OBJECTIVES: The effect of irrigation time on the antimicrobial efficacy of an apical negative pressure irrigation system was examined in vitro, followed by validation of the antimicrobial effect in vivo using the identified optimal irrigation time. METHODS: For the in vitro experiment, 44 extracted premolars were decoronated, instrumented, autoclaved and inoculated with Enterococcus faecalis (ATCC 29212) for 21 days. Four teeth were used as positive control, without irrigation. Each of the remaining 40 teeth was irrigated with 2.5% NaOCl, delivered via the EndoVac MacroCannula for 10 s, and subsequently via the EndoVac MicroCannula for 15, 30, 45, 60 or 90 s per canal, respectively (N = 8). After irrigation, microbial samples were collected, transferred to BHI broth and incubated for counting of bacterial colony forming units (CFUs). Based on the in vitro results, 8.25% NaOCl was delivered via the EndoVac MicroCannula for 60 s, during root canal treatment of 20 human subjects presented with apical periodontitis.

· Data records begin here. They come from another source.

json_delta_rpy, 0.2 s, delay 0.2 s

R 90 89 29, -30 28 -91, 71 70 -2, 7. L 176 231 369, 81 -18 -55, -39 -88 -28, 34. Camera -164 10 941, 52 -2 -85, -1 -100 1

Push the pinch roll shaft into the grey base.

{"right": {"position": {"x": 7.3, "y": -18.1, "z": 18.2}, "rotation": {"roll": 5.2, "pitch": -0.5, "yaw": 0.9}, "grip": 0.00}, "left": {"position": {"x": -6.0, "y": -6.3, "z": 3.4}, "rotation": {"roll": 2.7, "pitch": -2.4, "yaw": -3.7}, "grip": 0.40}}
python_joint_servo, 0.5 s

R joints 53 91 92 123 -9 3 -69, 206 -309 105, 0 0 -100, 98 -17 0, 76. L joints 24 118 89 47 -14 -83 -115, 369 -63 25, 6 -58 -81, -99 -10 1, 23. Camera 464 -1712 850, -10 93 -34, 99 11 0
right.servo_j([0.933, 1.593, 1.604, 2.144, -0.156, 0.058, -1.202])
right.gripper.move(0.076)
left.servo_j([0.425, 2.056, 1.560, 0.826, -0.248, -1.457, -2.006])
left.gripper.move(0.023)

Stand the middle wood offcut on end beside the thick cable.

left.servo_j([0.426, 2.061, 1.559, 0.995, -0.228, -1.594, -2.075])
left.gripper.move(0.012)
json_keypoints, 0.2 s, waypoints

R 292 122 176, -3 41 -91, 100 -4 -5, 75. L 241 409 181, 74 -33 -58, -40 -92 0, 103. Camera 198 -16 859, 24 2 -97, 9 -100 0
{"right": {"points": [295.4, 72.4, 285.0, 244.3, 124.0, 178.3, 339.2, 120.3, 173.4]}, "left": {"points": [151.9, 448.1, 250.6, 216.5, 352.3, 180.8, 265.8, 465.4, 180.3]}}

Microbial samples retrieved in vivo prior to canal instrumentation (S0), after chemomechanical debridement (S1) and after irrigation with EndoVac (S2) were cultured in an anaerobic chamber for 7 days for CFU evaluation. RESULTS: Compared with the control, irrigation significantly reduced bacterial populations (p < .05). Irrigation delivery via the EndoVac demonstrated improved antibacterial efficacy with increased irrigation time (p < .05). Samples retrieved from canals after NaOCl delivery in vivo with the EndoVac for 60 s were all culture-negative. CONCLUSIONS: Microbial elimination may be achieved with 8.25% NaOCl delivered via the EndoVac apical negative pressure irrigation device for 60 s. CLINICAL SIGNIFICANCE: With the use of the EndoVac apical negative pressure irrigant delivery system, optimal elimination of the intracanal bacterial load can only be achieved when sodium hypochlorite is delivered via the MicroCannula for at least 60 s per canal. Published by Elsevier Ltd.